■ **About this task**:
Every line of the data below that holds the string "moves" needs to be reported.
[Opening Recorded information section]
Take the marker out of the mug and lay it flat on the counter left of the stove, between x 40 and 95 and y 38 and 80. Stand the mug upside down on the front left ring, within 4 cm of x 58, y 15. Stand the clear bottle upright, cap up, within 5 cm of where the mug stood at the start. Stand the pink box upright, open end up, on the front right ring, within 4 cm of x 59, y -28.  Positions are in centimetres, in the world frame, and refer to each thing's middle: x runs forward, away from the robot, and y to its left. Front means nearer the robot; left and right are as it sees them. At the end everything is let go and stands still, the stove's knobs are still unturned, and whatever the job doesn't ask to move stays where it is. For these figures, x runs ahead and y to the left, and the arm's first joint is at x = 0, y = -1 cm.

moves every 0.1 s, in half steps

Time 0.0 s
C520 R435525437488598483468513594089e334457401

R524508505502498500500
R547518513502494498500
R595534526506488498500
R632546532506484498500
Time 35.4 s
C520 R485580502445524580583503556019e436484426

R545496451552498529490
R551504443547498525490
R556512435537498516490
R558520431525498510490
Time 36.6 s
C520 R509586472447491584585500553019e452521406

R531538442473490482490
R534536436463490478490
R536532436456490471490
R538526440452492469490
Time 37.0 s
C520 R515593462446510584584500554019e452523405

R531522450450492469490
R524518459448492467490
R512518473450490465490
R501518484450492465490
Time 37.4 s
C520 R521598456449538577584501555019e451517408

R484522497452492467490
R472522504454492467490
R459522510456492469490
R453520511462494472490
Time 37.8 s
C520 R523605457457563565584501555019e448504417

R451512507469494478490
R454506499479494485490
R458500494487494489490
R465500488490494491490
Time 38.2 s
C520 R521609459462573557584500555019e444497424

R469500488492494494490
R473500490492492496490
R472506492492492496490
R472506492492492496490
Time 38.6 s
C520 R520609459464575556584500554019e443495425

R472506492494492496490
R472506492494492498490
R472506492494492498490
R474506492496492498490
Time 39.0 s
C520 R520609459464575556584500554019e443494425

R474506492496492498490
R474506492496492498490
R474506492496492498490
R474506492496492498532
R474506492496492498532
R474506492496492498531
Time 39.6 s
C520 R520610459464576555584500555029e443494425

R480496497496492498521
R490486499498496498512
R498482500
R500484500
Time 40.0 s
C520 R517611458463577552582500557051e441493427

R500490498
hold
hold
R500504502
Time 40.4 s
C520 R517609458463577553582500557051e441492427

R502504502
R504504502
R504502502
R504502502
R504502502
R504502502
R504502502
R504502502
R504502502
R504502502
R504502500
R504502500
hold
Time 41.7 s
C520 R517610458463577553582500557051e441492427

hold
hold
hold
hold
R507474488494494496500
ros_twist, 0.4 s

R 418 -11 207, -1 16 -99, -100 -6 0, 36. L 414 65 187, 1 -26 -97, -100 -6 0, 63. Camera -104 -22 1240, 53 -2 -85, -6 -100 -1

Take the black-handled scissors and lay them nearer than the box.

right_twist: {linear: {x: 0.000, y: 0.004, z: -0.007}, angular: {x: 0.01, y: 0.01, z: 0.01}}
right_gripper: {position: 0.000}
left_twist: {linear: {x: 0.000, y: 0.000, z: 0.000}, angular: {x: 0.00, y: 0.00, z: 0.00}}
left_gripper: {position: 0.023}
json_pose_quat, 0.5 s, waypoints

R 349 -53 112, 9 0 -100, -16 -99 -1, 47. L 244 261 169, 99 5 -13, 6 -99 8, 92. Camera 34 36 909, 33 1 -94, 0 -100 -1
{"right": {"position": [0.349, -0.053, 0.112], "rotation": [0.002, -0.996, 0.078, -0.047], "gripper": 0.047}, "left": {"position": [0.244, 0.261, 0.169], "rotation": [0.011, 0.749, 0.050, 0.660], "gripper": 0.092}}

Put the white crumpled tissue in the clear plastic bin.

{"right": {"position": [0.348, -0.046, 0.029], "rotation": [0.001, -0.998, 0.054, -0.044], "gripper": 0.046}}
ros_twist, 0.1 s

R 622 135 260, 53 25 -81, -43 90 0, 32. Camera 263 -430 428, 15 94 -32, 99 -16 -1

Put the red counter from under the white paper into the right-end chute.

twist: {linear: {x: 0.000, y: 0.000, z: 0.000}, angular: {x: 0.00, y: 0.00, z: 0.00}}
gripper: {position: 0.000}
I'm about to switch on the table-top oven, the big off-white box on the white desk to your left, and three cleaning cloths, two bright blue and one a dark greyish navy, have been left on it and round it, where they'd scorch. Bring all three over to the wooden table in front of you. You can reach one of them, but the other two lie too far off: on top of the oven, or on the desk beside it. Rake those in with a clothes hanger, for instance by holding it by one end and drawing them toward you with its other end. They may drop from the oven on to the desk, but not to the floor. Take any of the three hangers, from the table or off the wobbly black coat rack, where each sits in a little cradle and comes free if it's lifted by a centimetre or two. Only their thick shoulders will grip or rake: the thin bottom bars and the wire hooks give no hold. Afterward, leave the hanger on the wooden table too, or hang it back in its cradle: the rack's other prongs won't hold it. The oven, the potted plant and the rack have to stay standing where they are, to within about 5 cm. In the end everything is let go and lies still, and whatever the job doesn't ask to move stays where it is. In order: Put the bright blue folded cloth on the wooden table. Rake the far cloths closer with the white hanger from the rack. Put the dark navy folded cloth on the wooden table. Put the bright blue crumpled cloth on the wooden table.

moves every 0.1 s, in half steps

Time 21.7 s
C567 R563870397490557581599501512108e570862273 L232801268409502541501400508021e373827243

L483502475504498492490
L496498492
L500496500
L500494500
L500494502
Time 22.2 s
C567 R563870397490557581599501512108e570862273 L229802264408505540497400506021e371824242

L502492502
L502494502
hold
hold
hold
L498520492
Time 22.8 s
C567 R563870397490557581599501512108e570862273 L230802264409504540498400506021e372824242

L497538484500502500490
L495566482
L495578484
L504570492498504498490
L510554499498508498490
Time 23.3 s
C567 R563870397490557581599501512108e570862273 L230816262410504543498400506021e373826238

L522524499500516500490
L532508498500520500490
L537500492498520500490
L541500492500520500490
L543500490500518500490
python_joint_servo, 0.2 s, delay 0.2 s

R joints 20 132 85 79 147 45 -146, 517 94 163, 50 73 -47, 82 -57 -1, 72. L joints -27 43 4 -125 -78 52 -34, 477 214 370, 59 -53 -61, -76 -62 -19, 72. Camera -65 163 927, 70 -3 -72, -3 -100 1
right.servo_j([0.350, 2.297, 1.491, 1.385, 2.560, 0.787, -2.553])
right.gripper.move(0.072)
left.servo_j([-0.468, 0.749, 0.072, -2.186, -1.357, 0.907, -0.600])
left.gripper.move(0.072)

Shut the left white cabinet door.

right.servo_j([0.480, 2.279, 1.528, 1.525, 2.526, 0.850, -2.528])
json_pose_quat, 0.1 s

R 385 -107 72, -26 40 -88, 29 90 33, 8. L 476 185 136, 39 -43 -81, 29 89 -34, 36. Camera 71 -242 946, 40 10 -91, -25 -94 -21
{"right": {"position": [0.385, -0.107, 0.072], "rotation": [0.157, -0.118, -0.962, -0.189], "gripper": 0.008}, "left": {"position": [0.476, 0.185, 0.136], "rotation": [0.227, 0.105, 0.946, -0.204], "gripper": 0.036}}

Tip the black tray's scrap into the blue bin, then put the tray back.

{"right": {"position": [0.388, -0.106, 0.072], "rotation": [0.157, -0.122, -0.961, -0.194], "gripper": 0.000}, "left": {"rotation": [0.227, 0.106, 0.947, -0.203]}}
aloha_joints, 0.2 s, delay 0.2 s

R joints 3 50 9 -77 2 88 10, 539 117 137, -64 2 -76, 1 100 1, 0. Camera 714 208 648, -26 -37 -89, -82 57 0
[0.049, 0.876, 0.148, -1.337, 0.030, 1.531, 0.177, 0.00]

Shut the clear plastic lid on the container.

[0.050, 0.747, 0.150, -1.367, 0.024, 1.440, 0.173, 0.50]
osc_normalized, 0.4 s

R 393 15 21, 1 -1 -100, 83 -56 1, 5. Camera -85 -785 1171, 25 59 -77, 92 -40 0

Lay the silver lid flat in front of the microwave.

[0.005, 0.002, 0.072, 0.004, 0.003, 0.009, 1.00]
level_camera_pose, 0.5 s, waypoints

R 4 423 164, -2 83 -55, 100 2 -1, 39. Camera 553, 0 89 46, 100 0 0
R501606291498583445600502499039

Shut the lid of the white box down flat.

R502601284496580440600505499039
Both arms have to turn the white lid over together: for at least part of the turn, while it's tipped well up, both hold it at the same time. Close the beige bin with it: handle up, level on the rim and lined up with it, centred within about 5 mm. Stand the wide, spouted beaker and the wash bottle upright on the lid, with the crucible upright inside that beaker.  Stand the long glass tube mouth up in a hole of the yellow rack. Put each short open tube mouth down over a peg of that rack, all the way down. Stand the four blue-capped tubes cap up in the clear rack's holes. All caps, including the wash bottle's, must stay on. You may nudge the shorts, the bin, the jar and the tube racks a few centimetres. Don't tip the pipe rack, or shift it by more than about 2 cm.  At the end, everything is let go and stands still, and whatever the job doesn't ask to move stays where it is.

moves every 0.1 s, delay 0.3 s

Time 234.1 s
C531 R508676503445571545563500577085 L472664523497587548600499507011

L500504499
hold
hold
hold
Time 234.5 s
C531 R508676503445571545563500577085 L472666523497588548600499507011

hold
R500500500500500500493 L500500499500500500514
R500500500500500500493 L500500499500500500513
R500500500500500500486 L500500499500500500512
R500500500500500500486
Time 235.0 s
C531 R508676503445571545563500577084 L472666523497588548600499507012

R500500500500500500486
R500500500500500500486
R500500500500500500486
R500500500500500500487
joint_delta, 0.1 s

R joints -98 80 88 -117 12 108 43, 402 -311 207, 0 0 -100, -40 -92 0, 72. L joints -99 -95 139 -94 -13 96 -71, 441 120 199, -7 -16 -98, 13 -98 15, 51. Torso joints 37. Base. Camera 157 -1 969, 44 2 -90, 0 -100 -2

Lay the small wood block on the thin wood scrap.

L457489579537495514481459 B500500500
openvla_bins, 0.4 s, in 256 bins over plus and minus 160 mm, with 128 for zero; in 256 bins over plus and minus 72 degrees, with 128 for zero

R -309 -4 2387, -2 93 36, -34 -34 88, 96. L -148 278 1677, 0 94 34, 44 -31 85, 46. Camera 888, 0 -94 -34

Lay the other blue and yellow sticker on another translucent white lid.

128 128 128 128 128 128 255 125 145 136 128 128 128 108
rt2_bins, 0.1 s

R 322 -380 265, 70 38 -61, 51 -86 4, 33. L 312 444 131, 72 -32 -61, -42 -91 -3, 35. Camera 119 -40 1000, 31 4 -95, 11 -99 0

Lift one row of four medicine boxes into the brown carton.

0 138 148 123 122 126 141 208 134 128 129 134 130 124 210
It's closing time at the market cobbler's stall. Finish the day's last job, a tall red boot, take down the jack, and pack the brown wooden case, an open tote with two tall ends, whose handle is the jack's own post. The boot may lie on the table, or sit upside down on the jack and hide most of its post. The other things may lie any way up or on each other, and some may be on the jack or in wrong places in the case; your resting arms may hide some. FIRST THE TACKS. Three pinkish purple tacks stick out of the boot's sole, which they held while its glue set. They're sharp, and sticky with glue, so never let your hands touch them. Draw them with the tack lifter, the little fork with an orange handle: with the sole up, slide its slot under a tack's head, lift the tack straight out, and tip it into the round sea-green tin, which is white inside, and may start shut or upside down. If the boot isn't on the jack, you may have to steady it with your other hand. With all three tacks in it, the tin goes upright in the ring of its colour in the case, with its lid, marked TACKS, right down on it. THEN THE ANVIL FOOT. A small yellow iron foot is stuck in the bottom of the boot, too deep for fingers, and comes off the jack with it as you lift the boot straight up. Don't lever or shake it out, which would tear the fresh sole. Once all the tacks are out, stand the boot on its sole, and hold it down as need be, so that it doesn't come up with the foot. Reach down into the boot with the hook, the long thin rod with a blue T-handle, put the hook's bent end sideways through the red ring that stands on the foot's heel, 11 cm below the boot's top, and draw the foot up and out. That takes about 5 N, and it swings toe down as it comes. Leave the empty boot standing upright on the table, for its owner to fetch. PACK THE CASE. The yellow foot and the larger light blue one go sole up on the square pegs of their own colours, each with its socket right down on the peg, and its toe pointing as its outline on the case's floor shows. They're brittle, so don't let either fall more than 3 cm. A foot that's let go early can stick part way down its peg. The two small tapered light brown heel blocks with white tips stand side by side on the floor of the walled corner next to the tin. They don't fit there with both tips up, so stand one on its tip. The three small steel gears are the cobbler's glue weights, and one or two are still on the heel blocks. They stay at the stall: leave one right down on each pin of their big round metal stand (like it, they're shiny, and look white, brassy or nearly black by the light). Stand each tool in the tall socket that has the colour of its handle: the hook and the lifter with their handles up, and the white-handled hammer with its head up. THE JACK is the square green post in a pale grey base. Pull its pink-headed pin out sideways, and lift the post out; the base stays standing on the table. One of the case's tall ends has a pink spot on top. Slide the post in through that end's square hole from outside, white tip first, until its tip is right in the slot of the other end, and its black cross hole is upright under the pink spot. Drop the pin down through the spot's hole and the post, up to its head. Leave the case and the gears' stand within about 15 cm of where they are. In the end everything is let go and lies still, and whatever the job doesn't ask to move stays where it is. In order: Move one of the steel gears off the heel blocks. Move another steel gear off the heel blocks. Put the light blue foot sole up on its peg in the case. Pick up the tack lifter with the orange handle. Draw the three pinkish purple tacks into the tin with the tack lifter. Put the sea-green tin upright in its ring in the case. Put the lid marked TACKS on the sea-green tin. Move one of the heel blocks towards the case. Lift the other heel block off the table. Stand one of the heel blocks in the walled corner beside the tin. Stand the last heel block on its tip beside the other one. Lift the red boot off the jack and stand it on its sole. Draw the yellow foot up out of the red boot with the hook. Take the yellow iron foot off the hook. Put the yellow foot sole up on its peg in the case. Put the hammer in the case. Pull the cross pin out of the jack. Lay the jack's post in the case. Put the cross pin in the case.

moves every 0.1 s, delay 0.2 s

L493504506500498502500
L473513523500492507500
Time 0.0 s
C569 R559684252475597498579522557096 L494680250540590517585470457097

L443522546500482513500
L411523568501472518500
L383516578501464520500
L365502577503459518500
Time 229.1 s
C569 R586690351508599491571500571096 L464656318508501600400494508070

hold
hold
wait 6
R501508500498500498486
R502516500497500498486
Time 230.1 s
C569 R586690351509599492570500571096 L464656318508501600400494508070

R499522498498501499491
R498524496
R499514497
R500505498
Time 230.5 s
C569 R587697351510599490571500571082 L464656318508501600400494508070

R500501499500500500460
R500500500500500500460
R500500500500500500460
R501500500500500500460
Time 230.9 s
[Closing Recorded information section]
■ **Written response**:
moves every 0.1 s, in half steps
moves every 0.1 s, in half steps
moves every 0.1 s, delay 0.3 s
moves every 0.1 s, delay 0.2 s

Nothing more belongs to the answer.